Yönetim danışmanı olarak çalıştı ve ardından bu becerilerini Muhafazakâr Parti modernleştiricisi Nick Boles liderliğindeki özel bir birimin parçası olarak kullanmak için "maaşında %50 kesintiye gitti". Bu birlik, David Cameron'ın 2010'da Muhafazakârları zafere taşıması durumunda partinin hızla yükselişe geçmesini sağlamakla görevliydi.
Muhafazakâr Parti ve Liberal Demokratlar tarihi koalisyonlarını kurduktan sonra, Kabine Ofisi'nde Francis Maude'a devletin maliyetini düşürme konusunda danışmanlık yaptı ve ardından Downing Caddesi'ndeki eğitim politikasının şekillenmesine yardımcı oldu.
Boris Johnson'ın 2019'daki ezici zaferinde Kent'teki Sevenoaks bölgesini kazandı ve emeklilik bakanı olarak görev yaptığı bir dönemin ardından Rishi Sunak onu Hazine Baş Sekreteri yaptı.
Cameron projesinin merkezinde yer alan biri olarak, Başbakan'ın 2016 Brexit sonucundan sonra istifa etmesinden pişmanlık duyuyor mu?
"Bu artık çok eski bir tarih" diyor.
Peki kendisini Nigel Farage'ın Reform UK'siyle koalisyonda bir partide hayal edebilir miydi? Bu soru da geçiştiriliyor.
"Bunlar benim maaş seviyemin üzerinde kararlar," diyor. "Şu anda sadece işime bakıyorum."

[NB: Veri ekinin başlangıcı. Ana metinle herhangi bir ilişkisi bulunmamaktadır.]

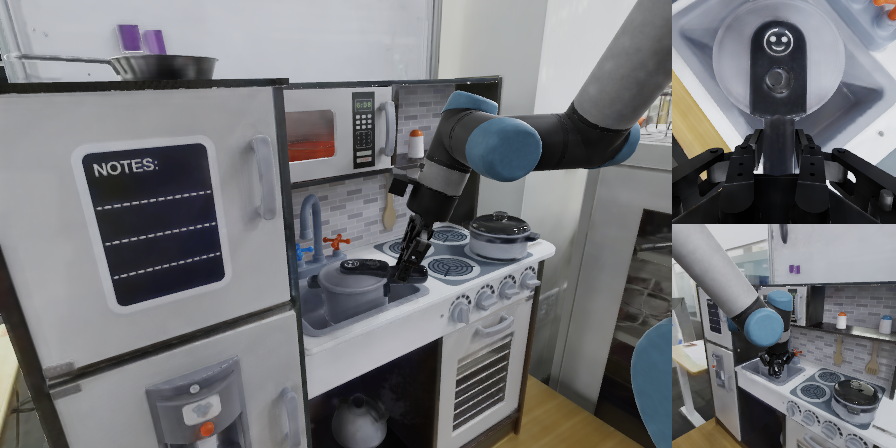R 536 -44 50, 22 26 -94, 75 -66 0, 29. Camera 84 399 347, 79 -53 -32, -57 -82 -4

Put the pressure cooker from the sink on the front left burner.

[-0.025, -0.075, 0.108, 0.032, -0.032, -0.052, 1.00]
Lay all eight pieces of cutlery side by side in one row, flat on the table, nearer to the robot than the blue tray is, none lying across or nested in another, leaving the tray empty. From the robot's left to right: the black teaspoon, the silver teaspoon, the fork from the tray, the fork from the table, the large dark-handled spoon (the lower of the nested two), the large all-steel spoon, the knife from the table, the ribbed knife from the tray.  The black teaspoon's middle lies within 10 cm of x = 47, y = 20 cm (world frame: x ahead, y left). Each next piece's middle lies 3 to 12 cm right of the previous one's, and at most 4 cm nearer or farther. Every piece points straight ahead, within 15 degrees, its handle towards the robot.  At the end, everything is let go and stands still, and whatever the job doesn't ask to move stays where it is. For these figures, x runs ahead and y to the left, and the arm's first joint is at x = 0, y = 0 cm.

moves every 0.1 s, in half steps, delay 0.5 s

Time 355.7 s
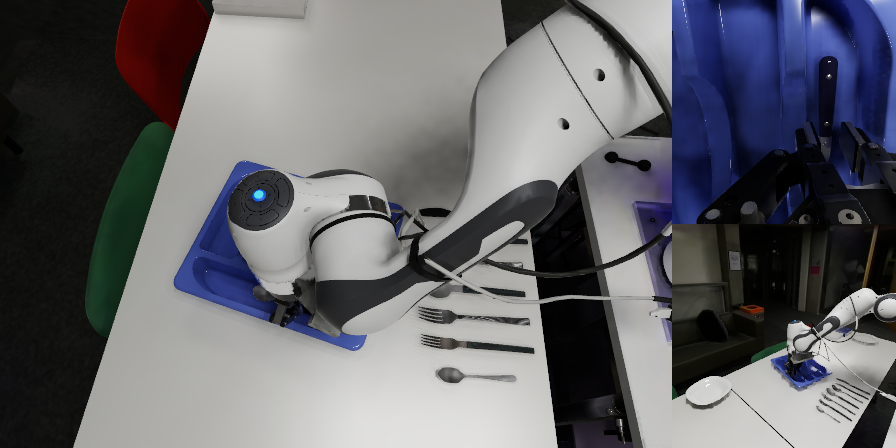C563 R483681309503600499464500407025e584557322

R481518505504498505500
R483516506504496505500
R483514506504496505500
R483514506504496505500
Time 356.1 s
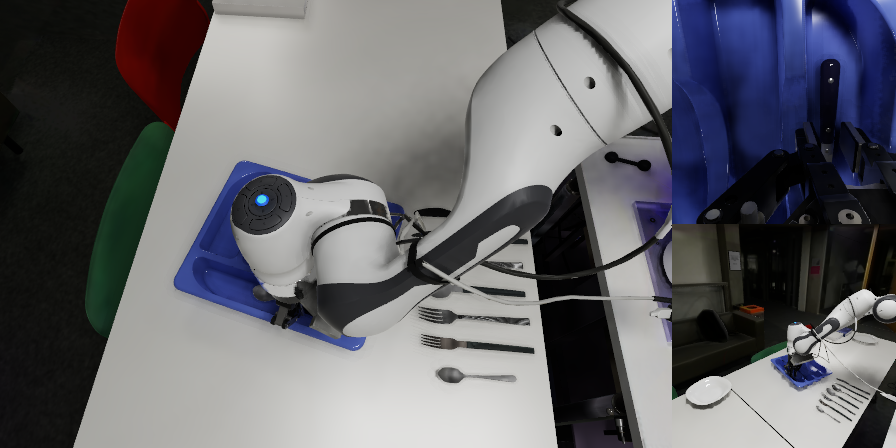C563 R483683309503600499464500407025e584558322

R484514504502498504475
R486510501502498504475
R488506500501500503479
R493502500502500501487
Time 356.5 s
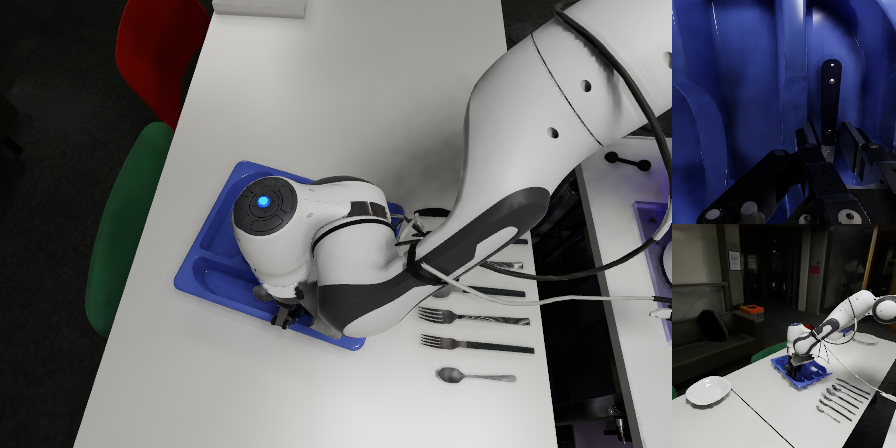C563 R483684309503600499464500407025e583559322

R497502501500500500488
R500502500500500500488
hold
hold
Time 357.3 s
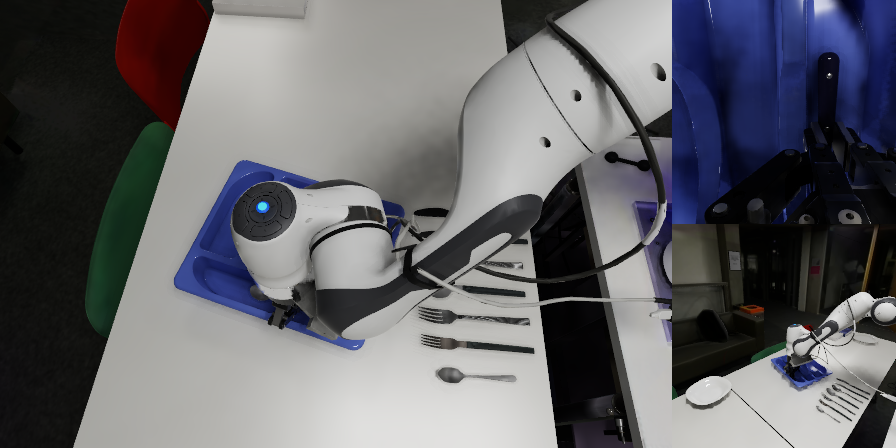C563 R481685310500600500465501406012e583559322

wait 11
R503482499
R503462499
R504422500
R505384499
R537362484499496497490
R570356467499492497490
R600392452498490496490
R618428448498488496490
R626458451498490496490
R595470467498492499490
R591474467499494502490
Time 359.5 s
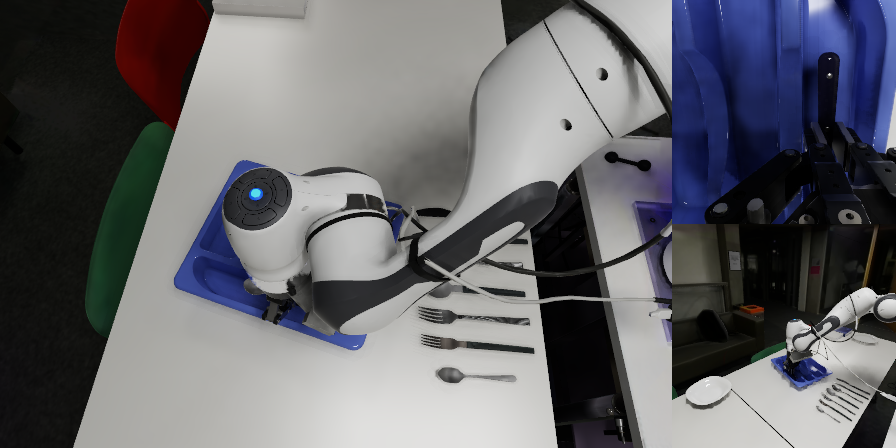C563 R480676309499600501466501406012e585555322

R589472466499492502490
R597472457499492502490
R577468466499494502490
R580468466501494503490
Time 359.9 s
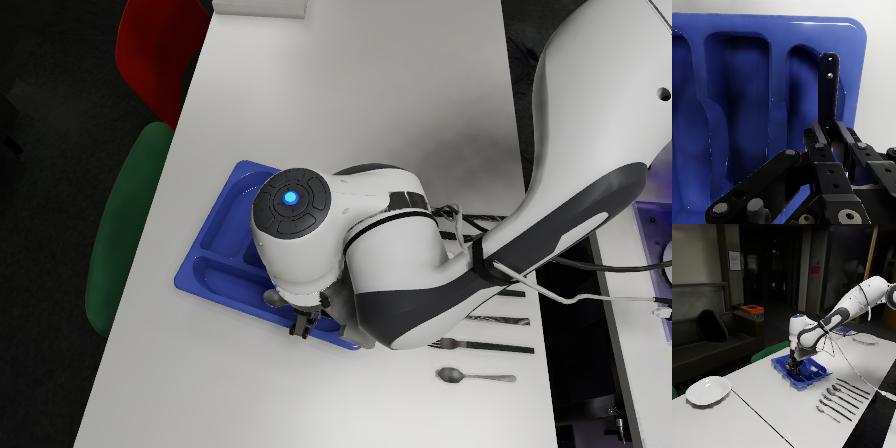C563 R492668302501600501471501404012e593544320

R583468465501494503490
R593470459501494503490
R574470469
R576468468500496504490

Bayan Trott, Muhafazakâr Parti'nin popülist rakiplerine nasıl karşı koyması gerektiği konusunu tartışmaktan da aynı derecede çekiniyor. Tıpkı David Cameron'ın Gordon Brown'ı Downing Sokağı'ndan kovması gibi, o da İşçi Partisi'ne karşı çıkıp onu devirmeye odaklanmak istiyor.

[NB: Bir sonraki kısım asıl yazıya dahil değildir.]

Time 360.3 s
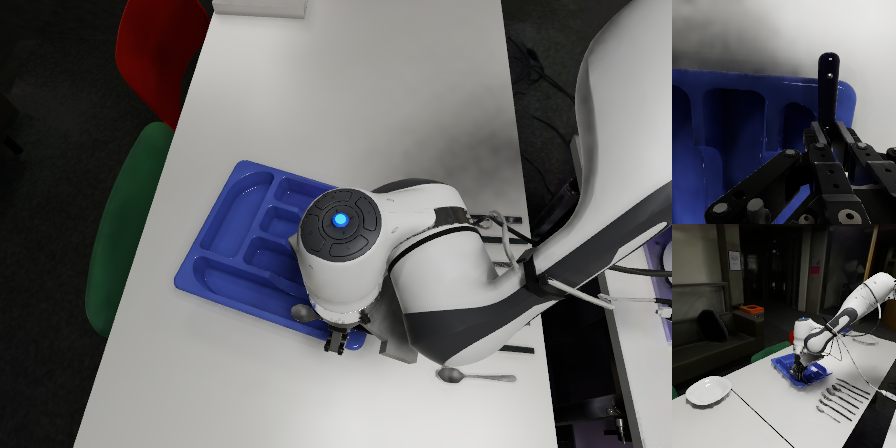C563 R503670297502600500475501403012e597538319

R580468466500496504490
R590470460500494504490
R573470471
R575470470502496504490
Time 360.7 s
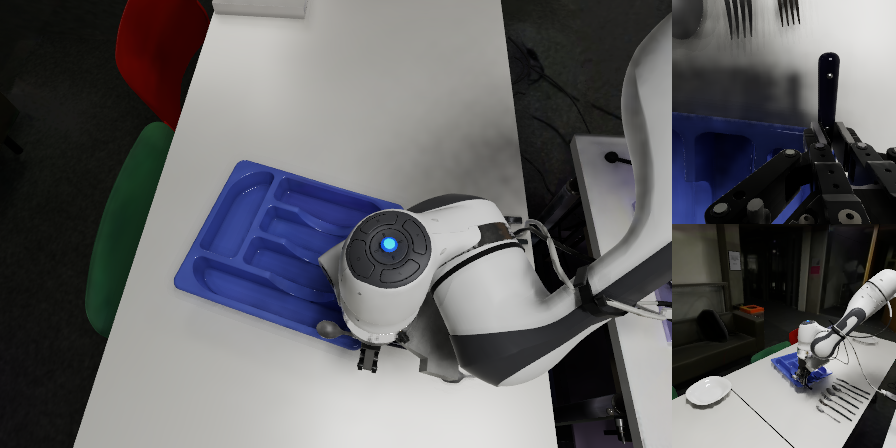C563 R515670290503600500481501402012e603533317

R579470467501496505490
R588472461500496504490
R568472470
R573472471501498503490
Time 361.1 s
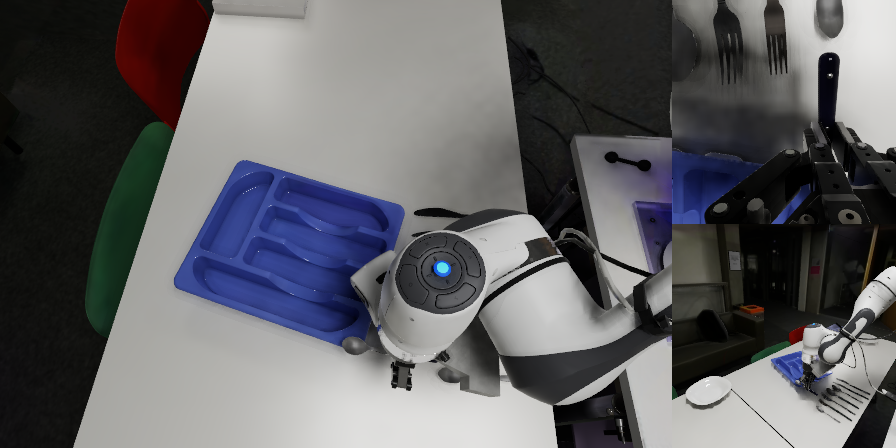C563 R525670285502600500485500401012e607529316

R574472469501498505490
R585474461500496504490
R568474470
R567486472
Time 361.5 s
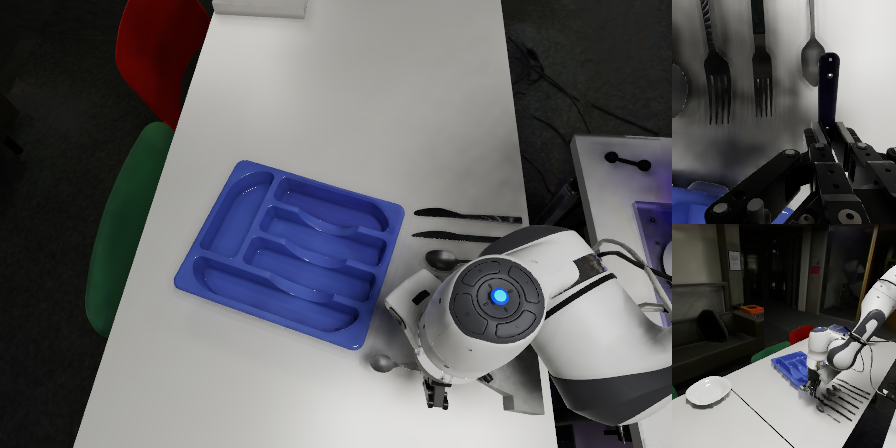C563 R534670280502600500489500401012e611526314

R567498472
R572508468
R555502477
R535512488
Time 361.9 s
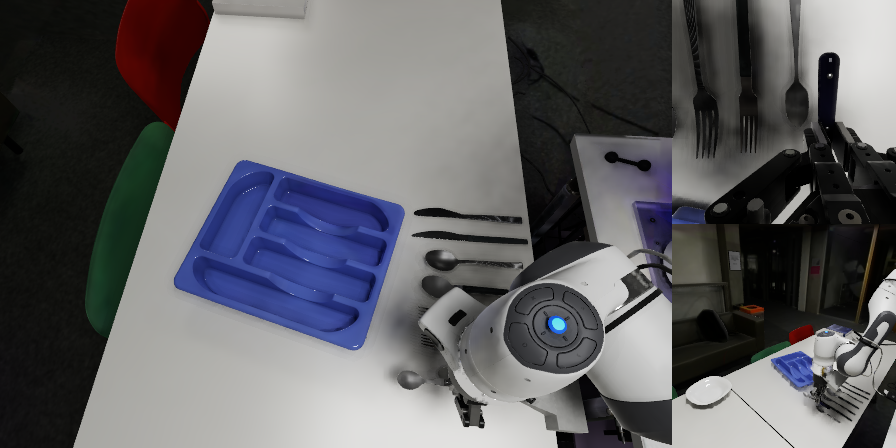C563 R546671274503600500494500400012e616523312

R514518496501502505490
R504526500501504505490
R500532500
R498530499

"Onlar iktidarda olan insanlar ve aldıkları kararlarla bu ülkeyi mahvediyorlar. Bizim görevimiz de her fırsatta onlarla olabildiğince mücadele etmek," diyor. "Emeklilere neler yaptıklarına bakın.

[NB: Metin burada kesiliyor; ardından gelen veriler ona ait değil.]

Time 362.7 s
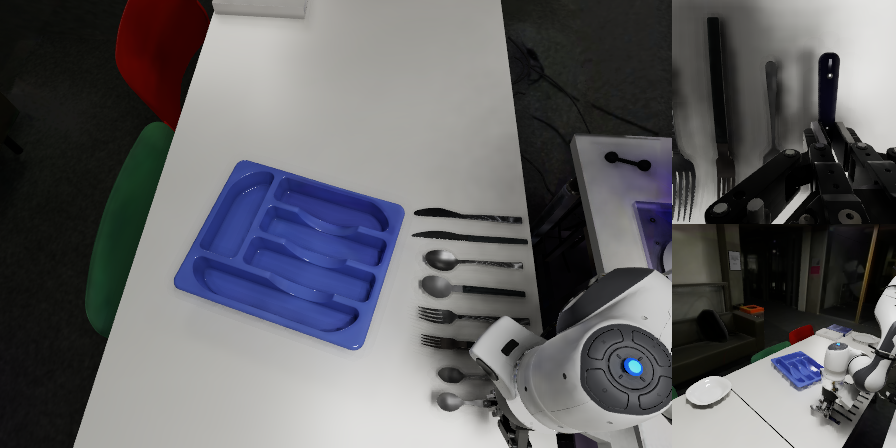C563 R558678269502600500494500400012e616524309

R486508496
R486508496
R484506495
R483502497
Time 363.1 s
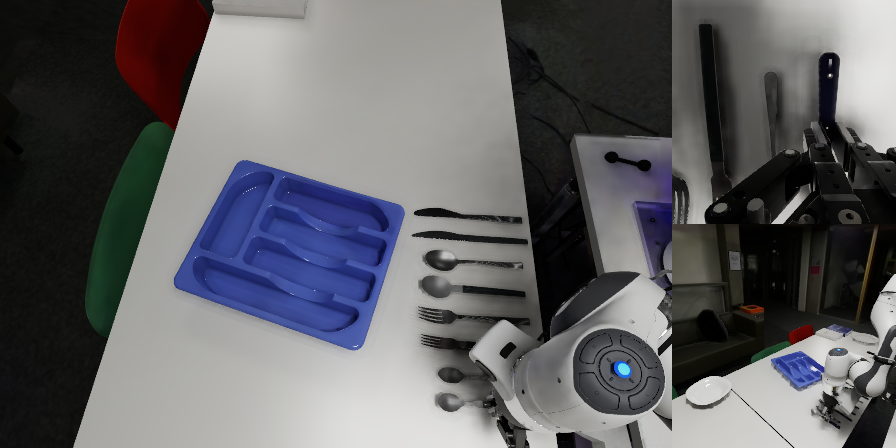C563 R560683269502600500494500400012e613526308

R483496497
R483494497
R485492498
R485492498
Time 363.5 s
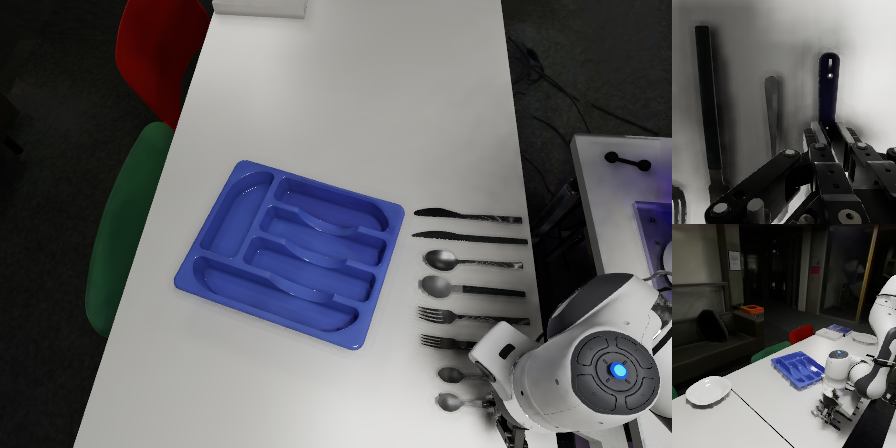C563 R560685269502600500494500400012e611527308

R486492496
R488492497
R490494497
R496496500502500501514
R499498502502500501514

"Çiftçilere neler yaptıklarına bakın. Ekonomiye neler yaptıklarına bakın.
"Sadece bir yılda verdikleri zarar olağanüstü. Seçmenlerimizin çıkarlarını gözetmeye ve İşçi Partisi'yle mücadele etmeye odaklanmalıyız.
"Bence geri kalan her şey dikkat dağıtıcı."
İşçi Partisi'nin tek dönem içinde iktidardan düşeceğini, "eğer dünyada adalet varsa" diyor.
İktidar kaybı, Hazine Bakanlığı'nı Elizabeth Kulesi'nin karşısındaki Portcullis House'da küçük bir ofisle değiştirmek zorunda kalması anlamına geliyordu. Ancak milletvekili olarak yaptığı işten bir neşe duygusu taşıyor.
"Avam Kamarası'na her gün geldiğimde kendimi hala şanslı hissediyorum" diyor.
Ofisi Westminster Sarayı'na bakıyor. Bu Gotik mimari harikasının muhteşem bir manzarası var, ancak Bayan Trott'un tek hedefi partisini yeniden iktidara getirmek.
Muhafazakar Parti liderine karşı çok sıcak sözler söyledi.
"Bakın, Kemi harika. Yaptığı işe tutkuyla bağlı, ilkeli bir politikacı.
"Zor konuları ele almaktan korkmuyor ve gerçekten önemsiyor."
Ve şu anda, Hükümeti İngiltere'deki akademiler için yaptığı planlardan vazgeçmeye ikna etmeye çalışıyor.
"İnsanlar U dönüşünü bir günde unutur," diye ısrar ediyor. "Tek yapmaları gereken bu ülkedeki standartları yok etmemek."